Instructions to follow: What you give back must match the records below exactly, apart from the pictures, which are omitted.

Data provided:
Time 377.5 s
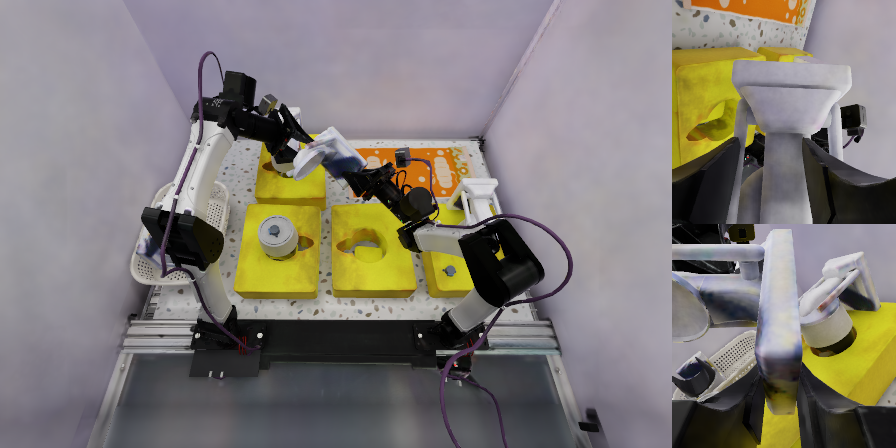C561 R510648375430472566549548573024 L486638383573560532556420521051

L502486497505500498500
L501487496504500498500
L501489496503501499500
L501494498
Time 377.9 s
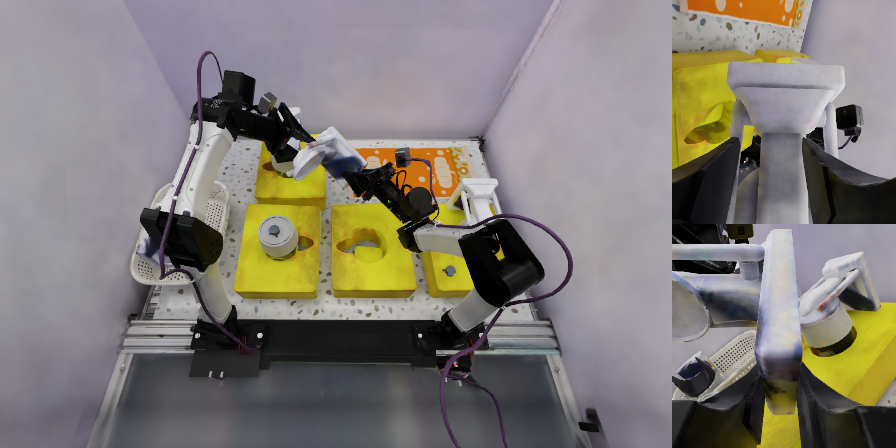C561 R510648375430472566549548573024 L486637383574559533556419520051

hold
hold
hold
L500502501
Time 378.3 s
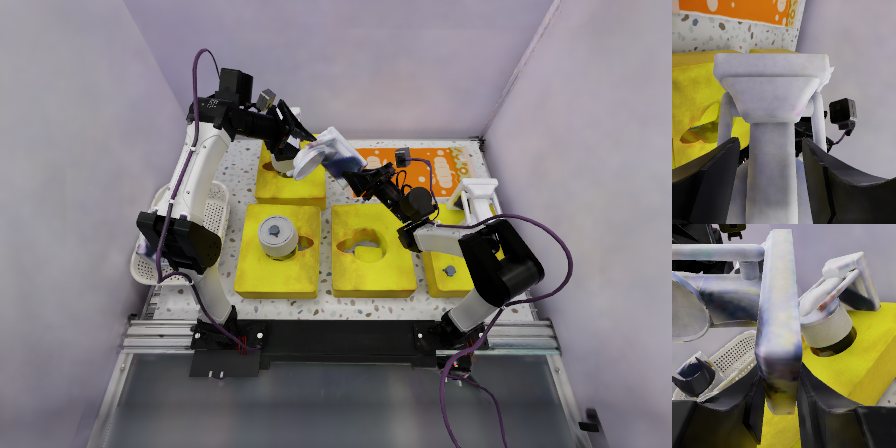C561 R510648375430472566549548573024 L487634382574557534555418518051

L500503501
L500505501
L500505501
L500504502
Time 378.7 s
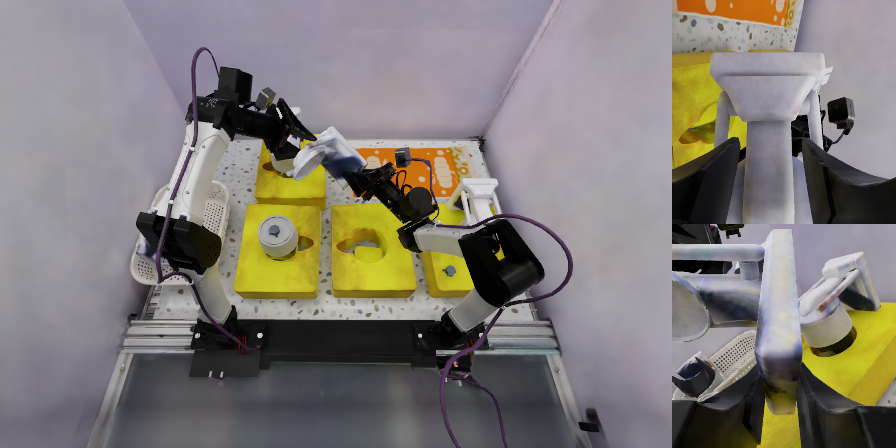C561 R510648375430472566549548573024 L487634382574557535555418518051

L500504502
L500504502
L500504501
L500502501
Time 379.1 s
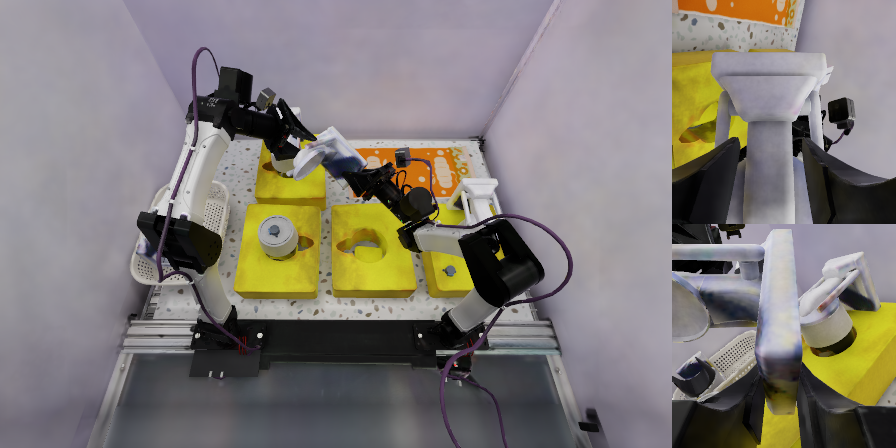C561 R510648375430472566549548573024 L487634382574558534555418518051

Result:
Time 377.5 s
C561 R510648375430472566549548573024 L486638383573560532556420521051

L502486497505500498500
L501487496504500498500
L501489496503501499500
L501494498
Time 377.9 s
C561 R510648375430472566549548573024 L486637383574559533556419520051

hold
hold
hold
L500502501
Time 378.3 s
C561 R510648375430472566549548573024 L487634382574557534555418518051

L500503501
L500505501
L500505501
L500504502
Time 378.7 s
C561 R510648375430472566549548573024 L487634382574557535555418518051

L500504502
L500504502
L500504501
L500502501
Time 379.1 s
C561 R510648375430472566549548573024 L487634382574558534555418518051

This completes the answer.